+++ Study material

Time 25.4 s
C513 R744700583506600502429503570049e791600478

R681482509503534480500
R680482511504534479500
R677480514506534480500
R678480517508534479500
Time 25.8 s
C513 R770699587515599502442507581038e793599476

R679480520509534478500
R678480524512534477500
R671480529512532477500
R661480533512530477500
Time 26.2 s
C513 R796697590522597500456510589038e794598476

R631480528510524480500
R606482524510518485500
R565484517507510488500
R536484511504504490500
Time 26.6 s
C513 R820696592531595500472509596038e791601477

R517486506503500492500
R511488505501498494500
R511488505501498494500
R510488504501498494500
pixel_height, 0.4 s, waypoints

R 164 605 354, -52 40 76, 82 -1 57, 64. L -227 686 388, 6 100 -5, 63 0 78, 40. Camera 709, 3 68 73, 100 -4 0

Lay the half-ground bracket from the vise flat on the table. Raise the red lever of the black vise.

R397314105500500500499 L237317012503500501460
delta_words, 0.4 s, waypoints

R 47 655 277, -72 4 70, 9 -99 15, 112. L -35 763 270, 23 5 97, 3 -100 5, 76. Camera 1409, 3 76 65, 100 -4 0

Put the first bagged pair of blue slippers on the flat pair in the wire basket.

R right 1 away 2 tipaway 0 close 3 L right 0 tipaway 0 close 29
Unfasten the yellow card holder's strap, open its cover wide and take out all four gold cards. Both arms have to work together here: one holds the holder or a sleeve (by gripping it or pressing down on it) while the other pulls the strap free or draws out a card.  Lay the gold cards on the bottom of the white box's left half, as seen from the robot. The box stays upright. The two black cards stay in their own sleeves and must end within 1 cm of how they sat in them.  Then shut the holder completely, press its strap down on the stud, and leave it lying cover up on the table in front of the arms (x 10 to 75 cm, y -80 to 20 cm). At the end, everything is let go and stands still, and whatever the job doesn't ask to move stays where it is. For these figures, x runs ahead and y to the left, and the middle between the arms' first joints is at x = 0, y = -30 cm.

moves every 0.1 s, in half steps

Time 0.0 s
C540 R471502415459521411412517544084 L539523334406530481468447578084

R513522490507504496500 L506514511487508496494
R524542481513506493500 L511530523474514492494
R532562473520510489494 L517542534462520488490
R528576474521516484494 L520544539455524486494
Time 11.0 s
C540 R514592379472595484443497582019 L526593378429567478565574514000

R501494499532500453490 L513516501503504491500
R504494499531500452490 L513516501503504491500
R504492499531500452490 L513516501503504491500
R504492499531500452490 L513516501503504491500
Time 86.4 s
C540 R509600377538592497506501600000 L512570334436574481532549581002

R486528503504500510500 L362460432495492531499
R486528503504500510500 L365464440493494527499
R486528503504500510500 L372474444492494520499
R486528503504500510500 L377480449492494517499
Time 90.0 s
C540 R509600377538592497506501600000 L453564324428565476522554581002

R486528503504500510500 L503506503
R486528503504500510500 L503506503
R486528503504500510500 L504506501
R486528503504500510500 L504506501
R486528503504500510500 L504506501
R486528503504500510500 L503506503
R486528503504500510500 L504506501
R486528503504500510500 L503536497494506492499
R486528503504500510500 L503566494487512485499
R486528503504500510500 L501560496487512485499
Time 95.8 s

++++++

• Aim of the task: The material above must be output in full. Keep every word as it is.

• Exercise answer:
Time 25.4 s
C513 R744700583506600502429503570049e791600478

R681482509503534480500
R680482511504534479500
R677480514506534480500
R678480517508534479500
Time 25.8 s
C513 R770699587515599502442507581038e793599476

R679480520509534478500
R678480524512534477500
R671480529512532477500
R661480533512530477500
Time 26.2 s
C513 R796697590522597500456510589038e794598476

R631480528510524480500
R606482524510518485500
R565484517507510488500
R536484511504504490500
Time 26.6 s
C513 R820696592531595500472509596038e791601477

R517486506503500492500
R511488505501498494500
R511488505501498494500
R510488504501498494500
pixel_height, 0.4 s, waypoints

R 164 605 354, -52 40 76, 82 -1 57, 64. L -227 686 388, 6 100 -5, 63 0 78, 40. Camera 709, 3 68 73, 100 -4 0

Lay the half-ground bracket from the vise flat on the table. Raise the red lever of the black vise.

R397314105500500500499 L237317012503500501460
delta_words, 0.4 s, waypoints

R 47 655 277, -72 4 70, 9 -99 15, 112. L -35 763 270, 23 5 97, 3 -100 5, 76. Camera 1409, 3 76 65, 100 -4 0

Put the first bagged pair of blue slippers on the flat pair in the wire basket.

R right 1 away 2 tipaway 0 close 3 L right 0 tipaway 0 close 29
Unfasten the yellow card holder's strap, open its cover wide and take out all four gold cards. Both arms have to work together here: one holds the holder or a sleeve (by gripping it or pressing down on it) while the other pulls the strap free or draws out a card.  Lay the gold cards on the bottom of the white box's left half, as seen from the robot. The box stays upright. The two black cards stay in their own sleeves and must end within 1 cm of how they sat in them.  Then shut the holder completely, press its strap down on the stud, and leave it lying cover up on the table in front of the arms (x 10 to 75 cm, y -80 to 20 cm). At the end, everything is let go and stands still, and whatever the job doesn't ask to move stays where it is. For these figures, x runs ahead and y to the left, and the middle between the arms' first joints is at x = 0, y = -30 cm.

moves every 0.1 s, in half steps

Time 0.0 s
C540 R471502415459521411412517544084 L539523334406530481468447578084

R513522490507504496500 L506514511487508496494
R524542481513506493500 L511530523474514492494
R532562473520510489494 L517542534462520488490
R528576474521516484494 L520544539455524486494
Time 11.0 s
C540 R514592379472595484443497582019 L526593378429567478565574514000

R501494499532500453490 L513516501503504491500
R504494499531500452490 L513516501503504491500
R504492499531500452490 L513516501503504491500
R504492499531500452490 L513516501503504491500
Time 86.4 s
C540 R509600377538592497506501600000 L512570334436574481532549581002

R486528503504500510500 L362460432495492531499
R486528503504500510500 L365464440493494527499
R486528503504500510500 L372474444492494520499
R486528503504500510500 L377480449492494517499
Time 90.0 s
C540 R509600377538592497506501600000 L453564324428565476522554581002

R486528503504500510500 L503506503
R486528503504500510500 L503506503
R486528503504500510500 L504506501
R486528503504500510500 L504506501
R486528503504500510500 L504506501
R486528503504500510500 L503506503
R486528503504500510500 L504506501
R486528503504500510500 L503536497494506492499
R486528503504500510500 L503566494487512485499
R486528503504500510500 L501560496487512485499
Time 95.8 s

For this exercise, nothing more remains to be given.